Another factor lending strength to the surge is the apparent willingness of Americans to put up with runaway prices.
"We're not hearing the chatter. We're not hearing about boycotts or picket signs at gas stations like we did with earlier price hikes years ago," said Jason Toews, co-founder of the Gasbuddy.com website chain, where motorists report the highest and lowest prices they see.
Edward Leamer, director of the UCLA Anderson Forecast, said that high prices and a weak economy used to make consumers freeze their spending, a kind of "deer in the headlights" syndrome.
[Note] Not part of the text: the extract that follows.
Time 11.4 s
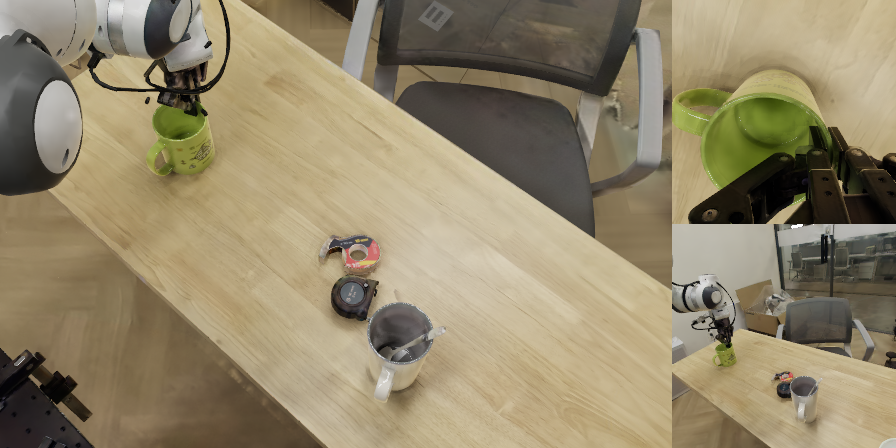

Now, Leamer said, Americans are continuing to spend beyond their means no matter what.
"The deer have decided to cross the highway," he said, "and are just hoping to not get hit by a truck."
Sam Roberts of Laguna Beach has grown weary of hunting for cheap gas. The computer systems consultant said he usually would buy from whatever station was closest when his tank started to run low. On Monday morning, he passed $3.99-a-gallon gas in Newport Beach, only to find nothing better than $3.91 at a Chevron in Laguna Hills. He bought 12 gallons for his late-model Altima sedan, saving 96 cents.
"You get tired of looking for bargains because there are no bargains," he said.
On Monday, the Energy Department's weekly survey of gasoline stations found that the average price nationally for a gallon of self-serve regular had climbed 11.9 cents during the last week to a record $3.508.
Gasoline prices began rising in February along with oil prices, and the U.S. gas-price average is now 64 cents higher than it was a year ago.
It was most expensive in California, where the average price for self-serve regular jumped 7.2 cents to a record $3.846 a gallon -- 53 cents higher than a year ago. The average cost of premium passed the $4 milestone, hitting $4.053 a gallon.